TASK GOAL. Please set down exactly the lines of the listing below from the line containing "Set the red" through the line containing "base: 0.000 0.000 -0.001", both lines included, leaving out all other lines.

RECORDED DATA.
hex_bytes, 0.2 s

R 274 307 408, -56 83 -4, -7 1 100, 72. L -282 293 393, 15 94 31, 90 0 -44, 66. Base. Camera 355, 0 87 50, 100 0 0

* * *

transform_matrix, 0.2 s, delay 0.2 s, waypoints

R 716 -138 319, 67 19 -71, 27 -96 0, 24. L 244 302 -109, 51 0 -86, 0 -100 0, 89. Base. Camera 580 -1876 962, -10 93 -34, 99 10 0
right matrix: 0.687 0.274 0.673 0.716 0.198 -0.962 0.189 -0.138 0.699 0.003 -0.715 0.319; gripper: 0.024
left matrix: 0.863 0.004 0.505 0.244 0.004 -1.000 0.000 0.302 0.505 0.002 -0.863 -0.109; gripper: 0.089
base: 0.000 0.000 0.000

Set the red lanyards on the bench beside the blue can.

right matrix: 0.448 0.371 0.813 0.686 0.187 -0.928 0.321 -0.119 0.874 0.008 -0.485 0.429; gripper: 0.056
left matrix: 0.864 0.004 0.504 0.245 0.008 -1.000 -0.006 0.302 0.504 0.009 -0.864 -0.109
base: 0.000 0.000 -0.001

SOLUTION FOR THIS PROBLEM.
Set the red lanyards on the bench beside the blue can.

right matrix: 0.448 0.371 0.813 0.686 0.187 -0.928 0.321 -0.119 0.874 0.008 -0.485 0.429; gripper: 0.056
left matrix: 0.864 0.004 0.504 0.245 0.008 -1.000 -0.006 0.302 0.504 0.009 -0.864 -0.109
base: 0.000 0.000 -0.001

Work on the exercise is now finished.